Este de la propia vocación, es acaso el más grave y más hondo problema social, el que está en la base de todos ellos. La llamada por antonomasia cuestión social, es acaso más que un problema de reparto de riquezas, de productos del trabajo, un problema de reparto de vocaciones, de modos de producir. No por la aptitud —casi imposible de averiguar sin ponerla antes a prueba y no bien especificada en cada hombre, ya que para la mayoría de los oficios el hombre no nace, sino que se hace—, no por la aptitud especial, sino por razones sociales, políticas, rituales, se ha venido determinando el oficio de cada uno. En unos tiempos y países las castas religiosas y la herencia; en otros, las gildas y gremios; luego, la máquina, la necesidad casi siempre, la libertad casi nunca. Y llega lo trágico de ello a esos oficios de lenocinio en que se gana la vida vendiendo el alma, en que el obrero trabaja a conciencia no ya de la inutilidad, sino de la perversidad social de su trabajo, fabricando el veneno que ha de ir matándole, el arma acaso con que asesinarán a sus hijos. Éste, y no el del salario, es el problema más grave.

En mi vida olvidaré un espectáculo que pude presenciar en la ría de Bilbao, mi pueblo natal. Martillaba a sus orillas no sé qué cosa, en un astillero, un obrero, y hacíalo a desgana, como quien no tiene fuerzas o no va sino a pretextar su salario, cuando de pronto se oye un grito de una mujer: «¡Socorro!» Y era que un niño cayó a la ría. Y aquel hombre se trasformó en un momento, y con una energía, presteza y sangre fría admirables, se aligeró de ropa y se echó al agua a salvar al pequeñuelo.

Lo que da acaso su menor ferocidad al movimiento socialista agrario es que el gañán del campo, aunque no gane más ni viva mejor que el obrero industrial o minero, tiene una más clara conciencia del valor social de su trabajo.

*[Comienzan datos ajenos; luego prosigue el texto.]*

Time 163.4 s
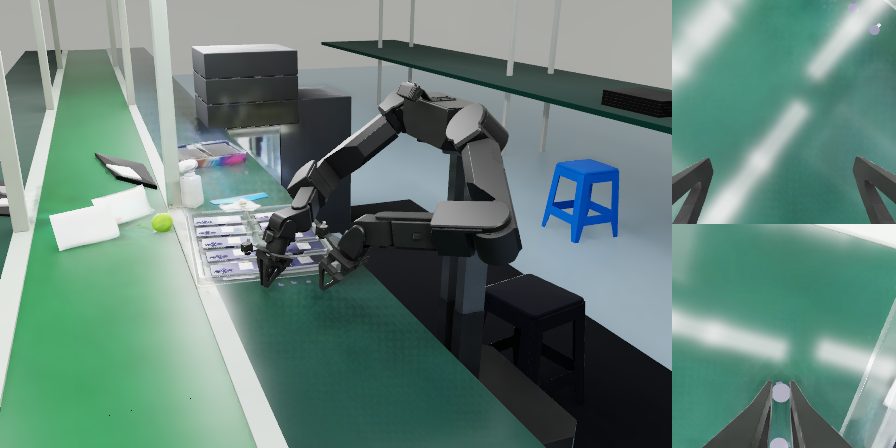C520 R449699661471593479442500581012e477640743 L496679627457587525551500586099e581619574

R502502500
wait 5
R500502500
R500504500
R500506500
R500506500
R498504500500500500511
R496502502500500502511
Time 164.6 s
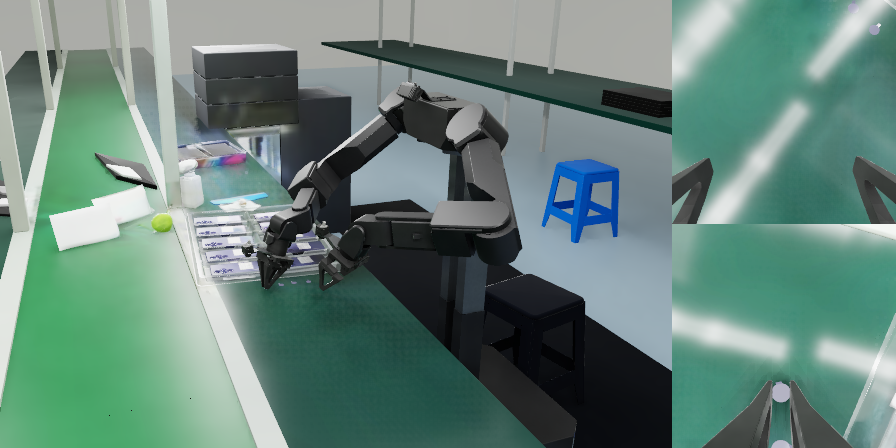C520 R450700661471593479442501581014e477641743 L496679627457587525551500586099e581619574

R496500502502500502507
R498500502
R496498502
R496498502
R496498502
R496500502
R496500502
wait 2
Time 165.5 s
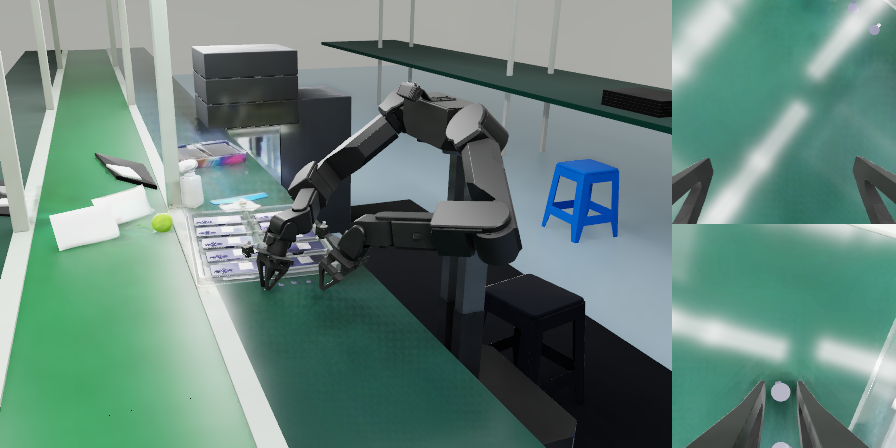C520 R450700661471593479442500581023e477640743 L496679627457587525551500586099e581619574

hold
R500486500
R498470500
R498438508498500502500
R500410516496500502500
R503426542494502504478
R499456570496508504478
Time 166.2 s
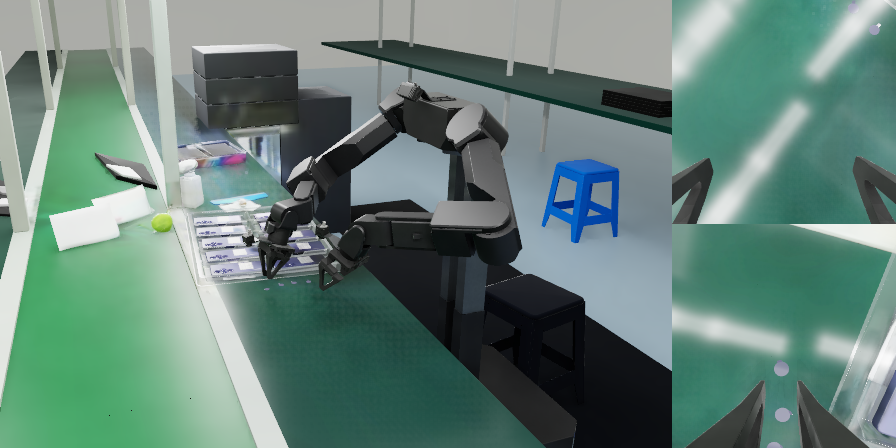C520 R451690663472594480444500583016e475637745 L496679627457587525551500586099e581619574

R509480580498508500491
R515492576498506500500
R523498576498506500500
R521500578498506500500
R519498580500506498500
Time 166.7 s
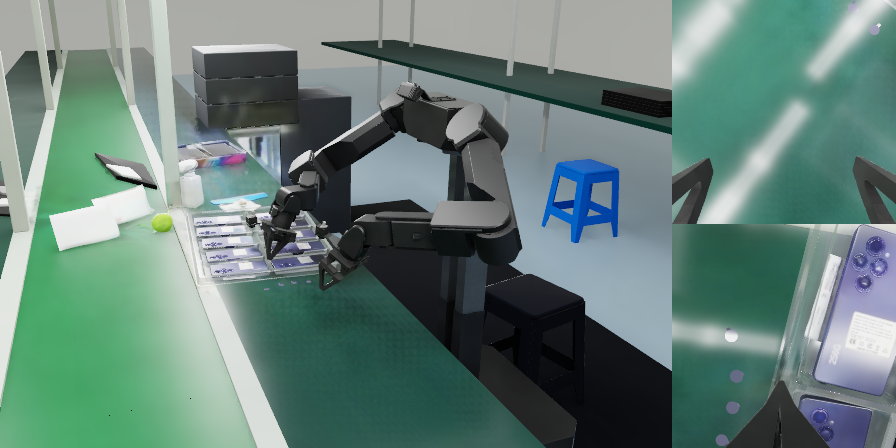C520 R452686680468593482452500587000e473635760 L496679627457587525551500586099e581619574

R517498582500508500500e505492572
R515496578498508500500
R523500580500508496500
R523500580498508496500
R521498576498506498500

No es lo mismo sembrar trigo que sacar diamantes de la tierra.

Y acaso el mayor progreso social consiste en una cierta indiferenciación del trabajo, en la facilidad de dejar uno para tomar otro, no ya acaso más lucrativo, sino más noble —porque hay trabajos más y menos nobles—. Mas suele suceder con triste frecuencia, que ni el que ocupa una profesión y no la abandona suele preocuparse de hacer vocación religiosa de ella, ni el que la abandona y va en busca de otra lo hace con religiosidad de propósito.

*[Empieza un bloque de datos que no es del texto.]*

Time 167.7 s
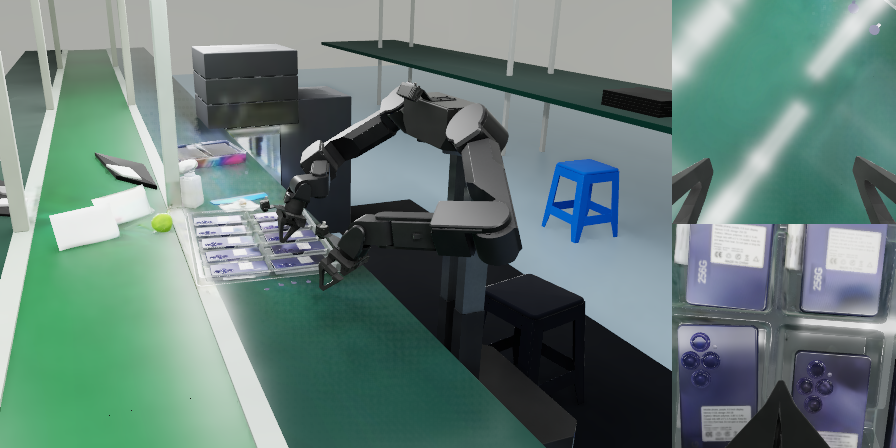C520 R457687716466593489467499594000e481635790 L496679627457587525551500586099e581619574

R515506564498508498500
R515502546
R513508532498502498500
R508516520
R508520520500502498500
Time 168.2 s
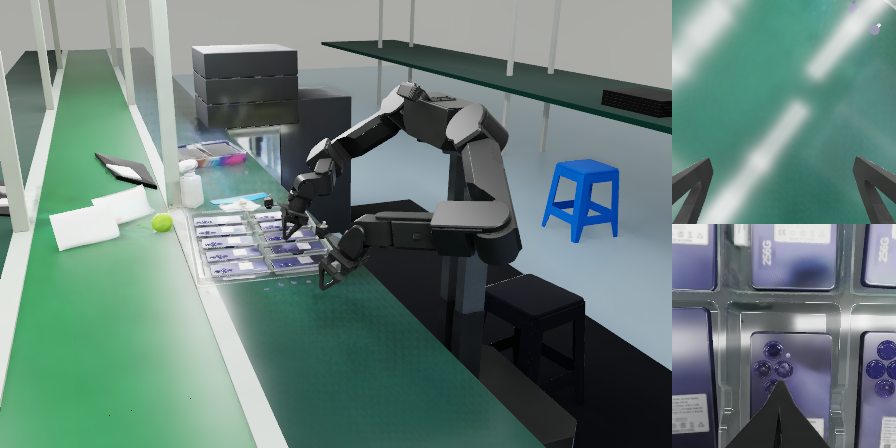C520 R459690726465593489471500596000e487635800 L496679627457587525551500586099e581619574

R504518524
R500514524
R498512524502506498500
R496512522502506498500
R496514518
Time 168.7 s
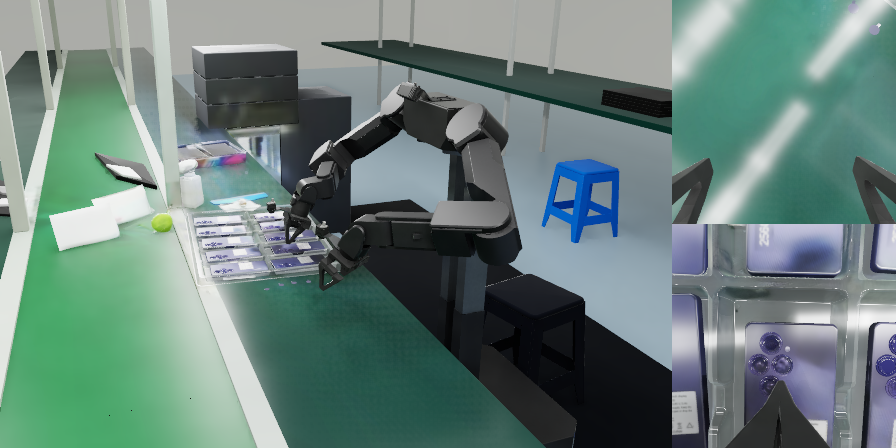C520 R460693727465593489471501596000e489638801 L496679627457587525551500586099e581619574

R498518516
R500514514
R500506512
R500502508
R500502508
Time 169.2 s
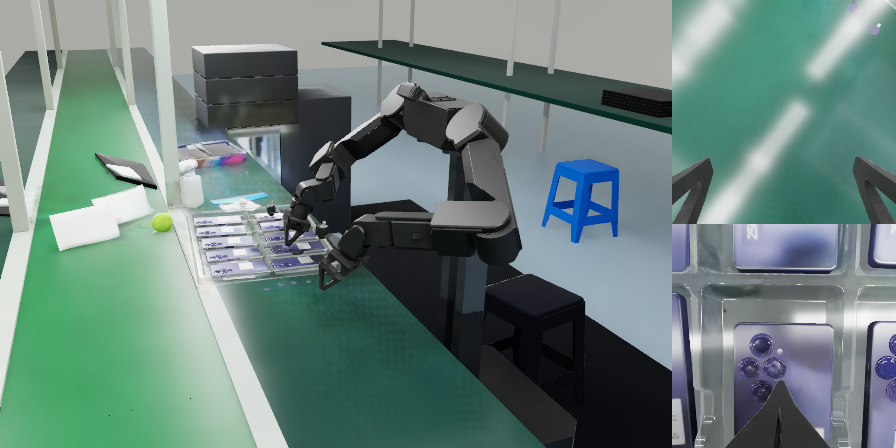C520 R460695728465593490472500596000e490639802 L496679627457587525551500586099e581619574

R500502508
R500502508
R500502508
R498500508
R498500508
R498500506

Y, ¿no conocéis, acaso, casos en que uno, fundado en que el organismo profesional a que pertenece y en que trabaja está mal organizado y no funciona como debiera, se hurta al cumplimiento estricto de su deber, a pretexto de otro deber más alto? ¿No llaman a este cumplimiento ordenancismo y no hablan de burocracia y de fariseísmo de funcionarios? Y ello suele ser a las veces como si un militar inteligente y muy estudioso, que se ha dado cuenta de las deficiencias de la organización bélica de su patria, y se las ha denunciado a sus superiores y tal vez al público —cumpliendo en ello su deber—, se negara a ejecutar en campaña una operación que se le ordenase, por estimarla de escasísima probabilidad de buen éxito, o tal vez de seguro fracaso mientras no se corrigiesen aquellas deficiencias. Merecía ser fusilado. Y en cuanto a lo de fariseísmo...

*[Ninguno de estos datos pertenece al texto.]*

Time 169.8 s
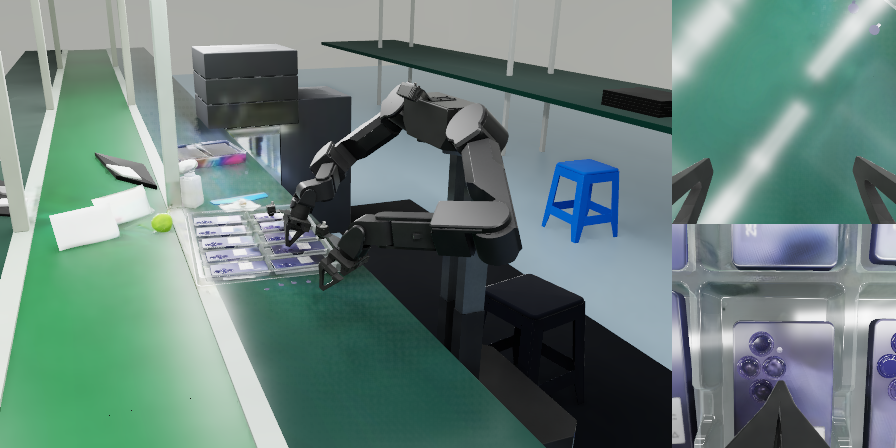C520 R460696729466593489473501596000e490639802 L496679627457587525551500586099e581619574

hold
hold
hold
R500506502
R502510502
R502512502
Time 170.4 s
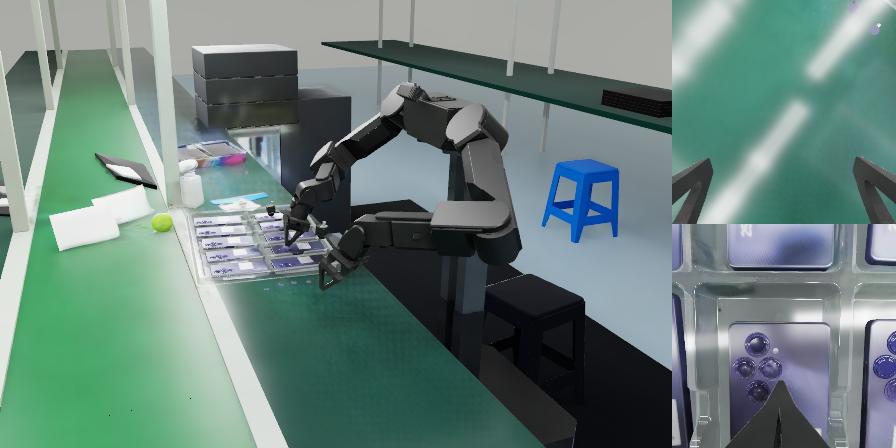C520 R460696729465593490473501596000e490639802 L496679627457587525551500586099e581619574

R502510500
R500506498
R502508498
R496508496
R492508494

Y queda siempre un modo de obedecer mandando, un modo de llevar a cabo la operación que se estima absurda, corrigiendo su absurdidad, aunque sólo sea con la propia muerte. Cuando en mi función burocrática me he encontrado alguna vez con alguna disposición legislativa que por su evidente absurdidad estaba en desuso, he procurado siempre aplicarla. Nada hay peor que una pistola cargada en un rincón, y de la que no se usa; llega un niño, se pone a jugar con ella y mata a su padre. Las leyes en desuso son las más terribles de las leyes, cuando el desuso viene de lo malo de la ley.

Y esto no son vaguedades, y menos en nuestra tierra. Porque mientras andan algunos por acá buscando yo no sé qué deberes y responsabilidades ideales, esto es, ficticios, ellos mismos no ponen su alma toda en aquel menester inmediato y concreto de que viven, y los demás, la inmensa mayoría, no cumplen con su oficio sino para eso que se llama vulgarmente cumplir —para cumplir, frase terriblemente inmoral—, para salir del paso, para hacer que se hace, para dar pretexto y no justicia al emolumento, sea de dinero o de otra cosa.